Location: Soil Dynamics ResearchTitle: Rye planting date impacts biomass production more than seeding rate and nitrogen fertilizer
Submitted to: Agronomy Journal
Publication Type: Peer Reviewed Journal
Publication Acceptance Date: 6/6/2023
Publication Date: 7/31/2023
Citation: Balkcom, K.S., Read, Q.D., Gamble, A. 2023. Rye planting date impacts biomass production more than seeding rate and nitrogen fertilizer. Agronomy Journal. 115(5):2351–2368. https://doi.org/10.1002/agj2.21418.

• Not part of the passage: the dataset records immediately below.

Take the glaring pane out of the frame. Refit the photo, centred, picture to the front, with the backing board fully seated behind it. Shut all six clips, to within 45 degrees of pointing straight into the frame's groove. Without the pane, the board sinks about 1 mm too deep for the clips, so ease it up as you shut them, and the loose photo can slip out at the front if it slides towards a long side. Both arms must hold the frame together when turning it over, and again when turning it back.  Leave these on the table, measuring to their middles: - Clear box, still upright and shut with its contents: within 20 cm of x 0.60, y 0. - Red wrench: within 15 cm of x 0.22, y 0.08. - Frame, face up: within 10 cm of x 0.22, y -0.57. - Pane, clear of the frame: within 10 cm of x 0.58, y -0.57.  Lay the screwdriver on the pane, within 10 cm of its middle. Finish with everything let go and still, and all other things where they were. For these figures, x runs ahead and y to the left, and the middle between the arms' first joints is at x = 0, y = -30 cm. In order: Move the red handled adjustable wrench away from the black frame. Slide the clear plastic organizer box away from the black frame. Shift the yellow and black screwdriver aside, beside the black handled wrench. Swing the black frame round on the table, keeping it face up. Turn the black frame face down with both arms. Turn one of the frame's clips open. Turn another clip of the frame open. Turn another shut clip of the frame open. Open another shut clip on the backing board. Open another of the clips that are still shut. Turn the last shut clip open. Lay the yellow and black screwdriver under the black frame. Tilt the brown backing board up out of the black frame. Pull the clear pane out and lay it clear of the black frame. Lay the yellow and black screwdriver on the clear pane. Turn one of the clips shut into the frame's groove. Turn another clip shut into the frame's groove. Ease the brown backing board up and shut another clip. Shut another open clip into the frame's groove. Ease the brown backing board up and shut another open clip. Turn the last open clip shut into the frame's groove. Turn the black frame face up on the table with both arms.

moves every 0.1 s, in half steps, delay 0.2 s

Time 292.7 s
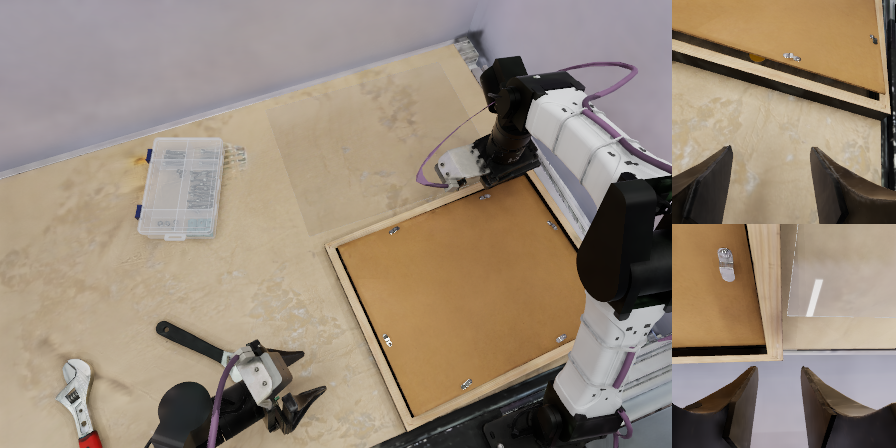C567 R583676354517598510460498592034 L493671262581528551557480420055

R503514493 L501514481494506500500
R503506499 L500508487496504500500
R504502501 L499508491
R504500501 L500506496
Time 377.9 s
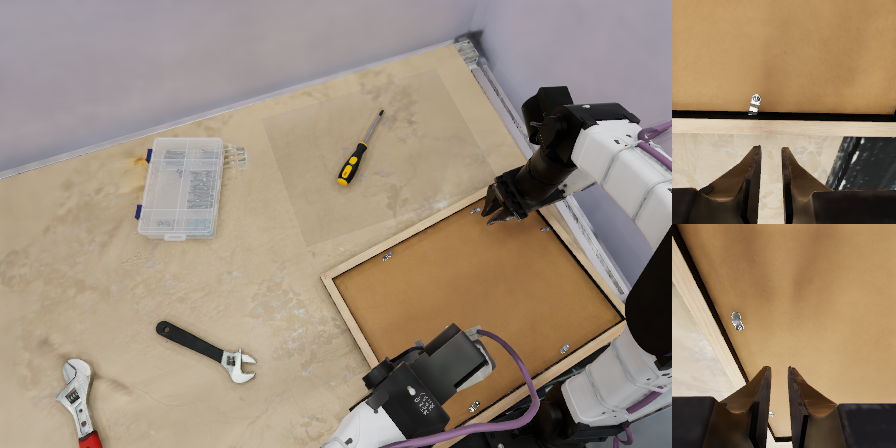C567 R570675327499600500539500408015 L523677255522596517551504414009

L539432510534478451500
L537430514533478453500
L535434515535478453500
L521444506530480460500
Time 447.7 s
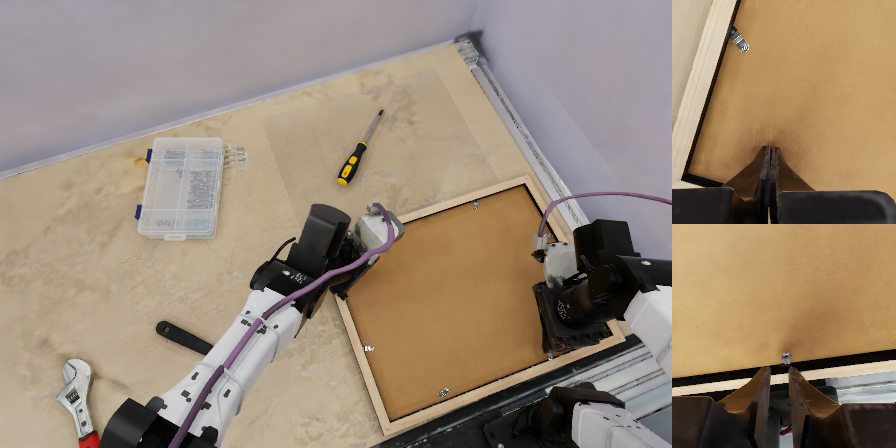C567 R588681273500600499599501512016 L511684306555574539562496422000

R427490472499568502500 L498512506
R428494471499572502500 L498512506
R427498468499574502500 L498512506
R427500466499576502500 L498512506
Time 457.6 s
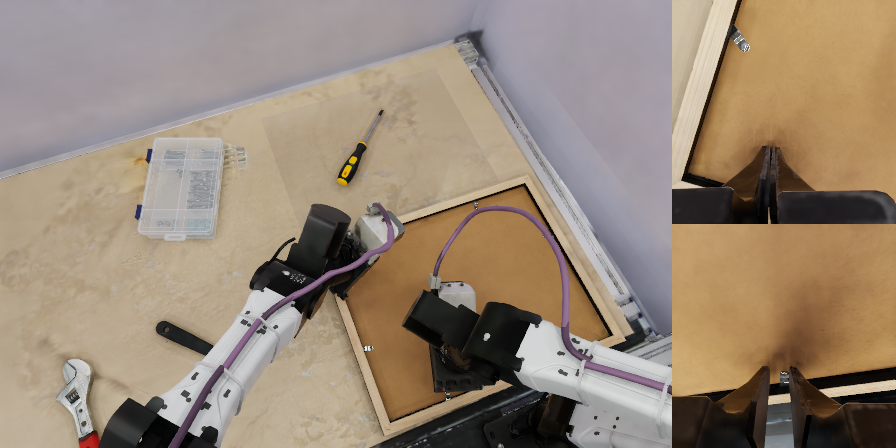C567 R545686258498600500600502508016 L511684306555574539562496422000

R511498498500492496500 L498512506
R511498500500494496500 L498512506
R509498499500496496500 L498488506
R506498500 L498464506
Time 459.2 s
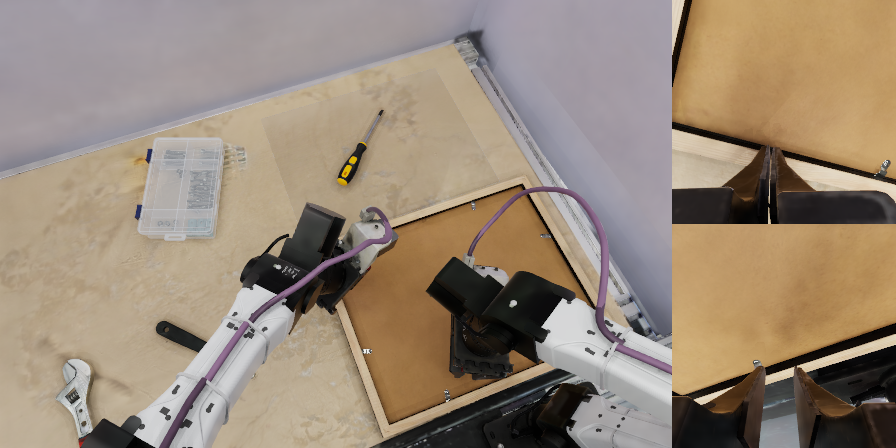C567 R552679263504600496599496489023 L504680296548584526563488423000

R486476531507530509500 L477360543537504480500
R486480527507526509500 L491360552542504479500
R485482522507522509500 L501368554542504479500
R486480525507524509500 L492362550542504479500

Interpretive Summary: Growers that plant cover crops outside optimal planting periods may alter cover crop management to improve biomass production by increasing seeding rates and/or applying greater N rates, but both factors increase production costs. However, limited research has been conducted to determine if enhanced cover crop biomass production is possible by increasing costly inputs during these non-optimal planting periods. In order to assist growers with these cover crop management decisions, ARS scientists in Auburn, AL, Raleigh, NC, and Auburn Univ. investigated how four planting dates (late October, early November, late November, and early December), two seeding rates (67 and 101 kg ha-1), and four N rates (0, 34, 67, and 101 kg N ha-1) affected rye performance in a peanut/cotton rotation over six growing seasons (2015-2020). Biomass production decreased as planting date was delayed across all N rates, while seeding rate had no effect. Despite a biomass response to N across planting dates, increasing N fertilizer for a late planted cereal cover crop did not produce additional biomass compared to an early planted cereal cover crop. Planting cover crops by early November was imperative to stimulate biomass production for this region. Increasing seeding rates and/or N applications was an unnecessary expense that could not overcome environmental constraints of late planting dates.
Technical Abstract: Management is critical to maximize cover crop benefits, while minimizing costs. However, cover crop performance and cost can vary without consistent management strategies. Therefore, we investigated how four planting dates (late October, early November, late November, and early December), two seeding rates (67 and 101 kg ha-1), and four N rates (0, 34, 67, and 101 kg N ha-1) affected rye (Secale cereale L.) (cv. ‘Wrens Abruzzi’) biomass production, N uptake, C:N ratio, US$ per 100 kg biomass, cash crop yields, and soil organic C (SOC) in a peanut (Arachis hypogaea L.)/cotton (Gossypium hirsutum L.) rotation over six growing seasons (2015-2020) in Headland, Alabama, USA. Biomass production averaged 2.7 times greater for late October planted rye compared to early December across all N rates. Nitrogen increased biomass production, but total biomass amounts decreased with later planting dates. Nitrogen uptake increased as N rate increased for each planting date. The C:N ratio was more sensitive to planting dates than N rates and decreased as planting was delayed. The US$ per 100 kg of biomass was similar across all N rates for early planting dates (late October and early November). No yield effect was observed for peanut or cotton, but SOC increased in the 0-5 cm depth when 101 kg N ha-1 was applied to the rye cover crop. Results highlight the importance of planting date compared to seeding and N rates to enhance cover crop performance and return on investment (ROI) for growers in the southeastern U.S.